Where several persons jointly implement a specific development project that is subject to charges, whether the project is subject to imposition after adding up the total area thereof shall be determined on an individual basis even if the project scale is below 3,300 square meters. In addition, where co-owners jointly implement a development project for co-owned land, the scale of the project shall be based on the total area, and it shall not be determined based on the area corresponding to the share of each co-owner (see, e.g., Supreme Court Decisions 93Nu2037, Dec. 24, 1993; 93Nu13728, Apr. 25, 1995).

Examining the reasoning of the judgment below in comparison with the records, the court below, based on the macroficial evidence, jointly applied for change of form and quality with respect to the part of 4,425 square meters of land which is part of the land, and recognized the fact that the development project of this case was jointly implemented, and therefore, it is proper to determine that the development project of this case constitutes the business subject to the imposition of charges in accordance with the above legal principles, and there is no error of law of misconception of facts due to violation of the rules of evidence, such as theory of lawsuit, etc

3. On the third ground for appeal

According to the reasoning of the judgment below, the court below determined that the disposition of this case, which included the area (591m2) corresponding to the site subject to charges, among the areas subject to the approval of the execution of the development project of this case and the completion inspection, was legitimate. In light of the records and the relevant statutes, the judgment of the court below as above is proper, and there is no error of law such as misconception of facts or misunderstanding of legal principles as argued in the

4. On the fourth ground for appeal

In calculating charges for the development project of this case, the value of the road portion that the defendant donated to the defendant after the execution of the development project shall be deducted as development costs according to the provisions of Article 8 subparag. 3 and Article 11(1) subparag. 2 of the Act and Article 10(1) subparag. 6 of the Enforcement Decree.

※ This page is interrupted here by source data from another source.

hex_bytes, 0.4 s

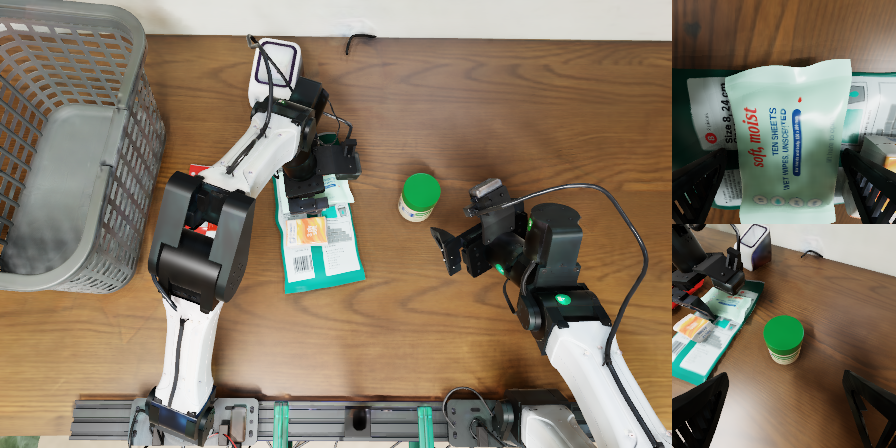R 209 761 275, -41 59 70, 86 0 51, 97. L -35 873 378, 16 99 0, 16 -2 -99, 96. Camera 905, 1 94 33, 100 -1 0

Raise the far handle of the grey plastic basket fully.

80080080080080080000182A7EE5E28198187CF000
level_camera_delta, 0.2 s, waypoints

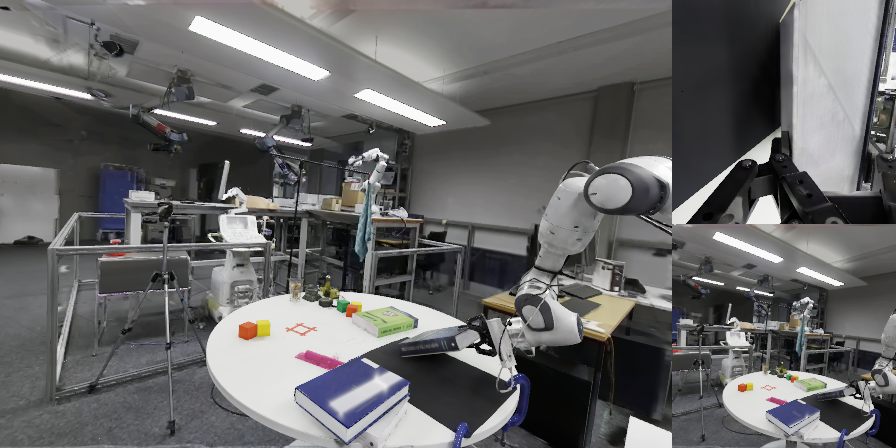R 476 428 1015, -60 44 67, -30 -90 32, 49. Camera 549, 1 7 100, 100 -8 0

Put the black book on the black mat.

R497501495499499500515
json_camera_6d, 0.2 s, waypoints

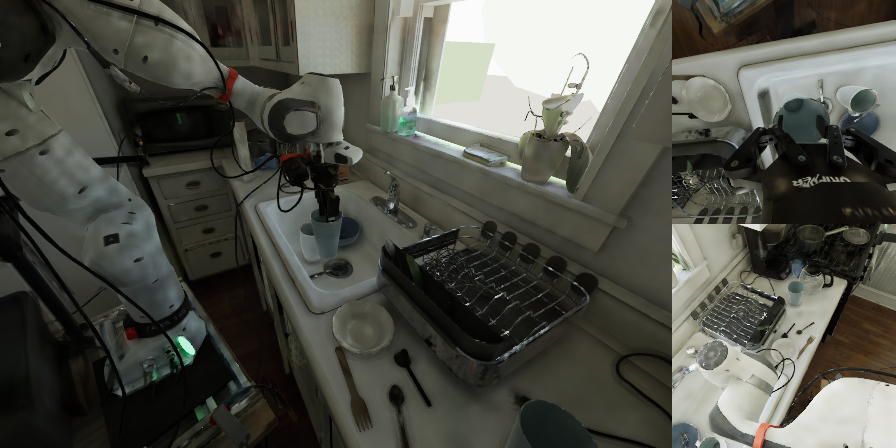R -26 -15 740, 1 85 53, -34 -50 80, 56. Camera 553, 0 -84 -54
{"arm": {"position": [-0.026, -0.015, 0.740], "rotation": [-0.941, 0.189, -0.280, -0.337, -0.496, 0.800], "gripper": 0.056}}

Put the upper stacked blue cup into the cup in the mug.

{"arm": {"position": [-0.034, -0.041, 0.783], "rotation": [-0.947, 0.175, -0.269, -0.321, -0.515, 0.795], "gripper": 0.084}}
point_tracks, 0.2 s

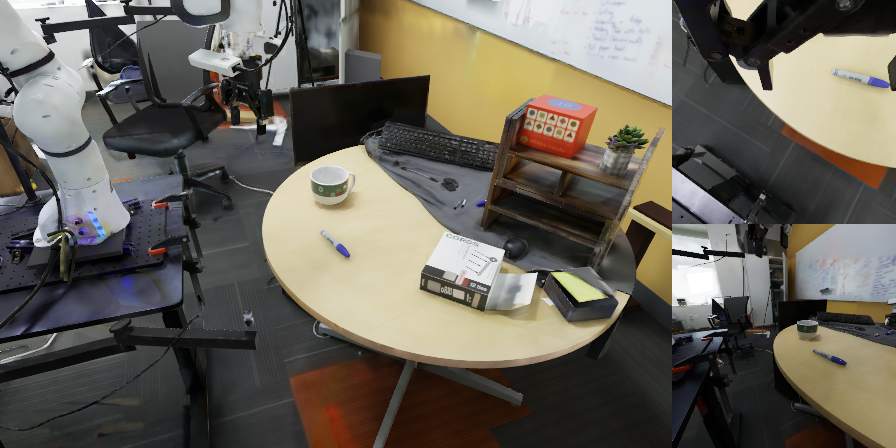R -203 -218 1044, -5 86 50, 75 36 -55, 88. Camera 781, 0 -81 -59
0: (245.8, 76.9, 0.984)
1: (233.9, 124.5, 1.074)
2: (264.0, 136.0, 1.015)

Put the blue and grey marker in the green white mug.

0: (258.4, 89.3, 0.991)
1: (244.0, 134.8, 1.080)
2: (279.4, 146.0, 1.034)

However, according to the records, although the plaintiffs obtained the authorization of the execution of the development project on condition that the road portion created by the implementation of the development project of this case will be donated to the defendant, the defendant erred in calculating the charges for the development project of this case without deducting the value of the above part of the land as development costs, but this is merely a mistake in the legal relations or factual relations with the subject of the charges, so the disposition of this case's imposition of the charges of this case does not necessarily become null and void, on the ground that the above defects exist in the disposition of imposition of the charges of this case. The judgment below to the same purport is justified,

5. Therefore, all appeals are dismissed, and the costs of appeal are assessed against the losing party. It is so decided as per Disposition by the assent of all participating Justices on the bench.